Contested Coastlines:
Fisherfolk, nations and borders in South Asia

by Charu Gupta & Mukul Sharma
Routledge India, 2008

Many have explored the dual function of seas as both bridges and barriers. Some notable examples include the Australian National University historian Paul D'Arcy, who has explored this issue in the waters of Oceania, and the Harvard historian Sugata Bose, who has looked at how the spiritual journeys of the Hajj exist beyond state boundaries and have connected pilgrims. Contested Coastlines is likewise an original contribution to the study of maritime politics and the connections among the communities of this region, going one step further by discussing these relationships in terms of local struggles, regional challenges and global tensions. Authors Charu Gupta and Mukul Sharma – Delhi-based historian and journalist, respectively – demonstrate a strain between national interests and a state-centric conceptualisation of the seas, peoples' interest and more mainstream understandings of communities. 'Securitisation' of the region's maritime borders and boundaries regularly crops up as a key issue, and powerful elites often neglect people who belong to these areas in the name of national interest.

Contested Coastlines shows how the longstanding invisibility of fishing communities in the literature of the Indian Ocean has not only been a result of their existence at the fringes of society, but also the cause of this marginalised existence. Some of them live and work along the Balochistan coast, on the coast of Gujarat, and in the Palk Bay area, among many other places. Indeed, the narratives of the fisherfolk that have been kept out of academic literature, combined with the top-down state projects controlling their livelihoods in the name of national interest, is certainly a reminder that silence is a language of pain that is ubiquitous in this region for a broad spectrum of communities – religious and ethnic minorities, women, children and the poor.
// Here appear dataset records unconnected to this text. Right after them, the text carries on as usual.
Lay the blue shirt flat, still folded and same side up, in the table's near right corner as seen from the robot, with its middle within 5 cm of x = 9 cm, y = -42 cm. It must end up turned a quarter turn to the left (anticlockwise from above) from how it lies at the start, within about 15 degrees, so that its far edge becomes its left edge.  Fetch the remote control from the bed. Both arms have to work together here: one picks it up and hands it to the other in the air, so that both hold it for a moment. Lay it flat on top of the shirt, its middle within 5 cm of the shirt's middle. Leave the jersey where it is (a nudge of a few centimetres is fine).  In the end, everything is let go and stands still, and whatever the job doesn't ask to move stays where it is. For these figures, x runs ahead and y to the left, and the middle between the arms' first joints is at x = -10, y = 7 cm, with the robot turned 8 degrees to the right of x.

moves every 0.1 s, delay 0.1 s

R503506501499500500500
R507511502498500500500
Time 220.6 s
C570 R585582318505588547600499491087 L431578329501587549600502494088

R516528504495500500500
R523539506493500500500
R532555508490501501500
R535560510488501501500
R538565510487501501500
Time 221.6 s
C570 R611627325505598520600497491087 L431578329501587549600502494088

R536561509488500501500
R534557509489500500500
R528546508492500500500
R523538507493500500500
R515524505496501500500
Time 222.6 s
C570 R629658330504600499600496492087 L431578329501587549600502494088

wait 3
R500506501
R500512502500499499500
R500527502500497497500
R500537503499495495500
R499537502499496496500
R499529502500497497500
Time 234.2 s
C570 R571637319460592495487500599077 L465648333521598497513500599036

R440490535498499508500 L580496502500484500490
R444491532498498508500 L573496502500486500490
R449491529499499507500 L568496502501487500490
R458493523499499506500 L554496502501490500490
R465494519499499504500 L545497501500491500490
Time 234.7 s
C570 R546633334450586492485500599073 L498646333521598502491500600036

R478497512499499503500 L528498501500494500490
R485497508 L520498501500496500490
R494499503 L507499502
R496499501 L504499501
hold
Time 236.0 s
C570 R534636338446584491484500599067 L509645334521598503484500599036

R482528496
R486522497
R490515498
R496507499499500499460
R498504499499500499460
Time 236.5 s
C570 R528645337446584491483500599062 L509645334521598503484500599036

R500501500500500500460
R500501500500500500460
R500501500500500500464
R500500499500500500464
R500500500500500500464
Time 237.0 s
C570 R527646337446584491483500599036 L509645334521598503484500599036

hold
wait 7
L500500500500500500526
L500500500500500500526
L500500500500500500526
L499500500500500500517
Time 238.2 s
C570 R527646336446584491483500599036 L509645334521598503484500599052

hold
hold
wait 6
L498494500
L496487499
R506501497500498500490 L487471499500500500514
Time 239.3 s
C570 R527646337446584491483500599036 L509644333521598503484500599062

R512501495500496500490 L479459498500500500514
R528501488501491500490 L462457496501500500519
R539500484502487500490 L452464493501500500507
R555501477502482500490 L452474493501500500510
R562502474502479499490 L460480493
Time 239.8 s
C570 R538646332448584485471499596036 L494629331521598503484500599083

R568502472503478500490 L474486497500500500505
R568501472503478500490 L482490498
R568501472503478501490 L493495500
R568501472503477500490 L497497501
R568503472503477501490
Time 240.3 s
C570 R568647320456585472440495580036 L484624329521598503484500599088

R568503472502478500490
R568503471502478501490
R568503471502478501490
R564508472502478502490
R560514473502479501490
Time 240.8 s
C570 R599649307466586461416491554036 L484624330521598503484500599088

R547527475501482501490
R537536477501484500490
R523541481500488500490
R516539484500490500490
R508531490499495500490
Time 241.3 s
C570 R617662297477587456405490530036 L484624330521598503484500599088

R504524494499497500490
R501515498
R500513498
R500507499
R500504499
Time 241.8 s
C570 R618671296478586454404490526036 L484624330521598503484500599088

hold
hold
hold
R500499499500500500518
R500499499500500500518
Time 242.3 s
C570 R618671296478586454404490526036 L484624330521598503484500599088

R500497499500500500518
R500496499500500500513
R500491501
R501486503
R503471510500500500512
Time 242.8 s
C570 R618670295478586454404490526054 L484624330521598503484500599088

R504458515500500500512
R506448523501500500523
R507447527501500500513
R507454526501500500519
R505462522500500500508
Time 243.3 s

Gupta and Sharma's poignant reportage is about communities whose lives are intertwined with water, whose lived experiences force us to imagine different kinds of borders, those that are as fluid and changing as the currents of the ocean. For example, some of the fishermen in Kakdwip, in West Bengal, tell how the Bangladeshi authorities mistreat them; at the same time, though, we come across stories of fishermen who have married their daughters to Bangladeshi fishermen. The authors suggest that beyond the dominant India-Bangladesh and Hindu-Muslim identities, these communities are bonded through their livelihood, through their connection to the sea.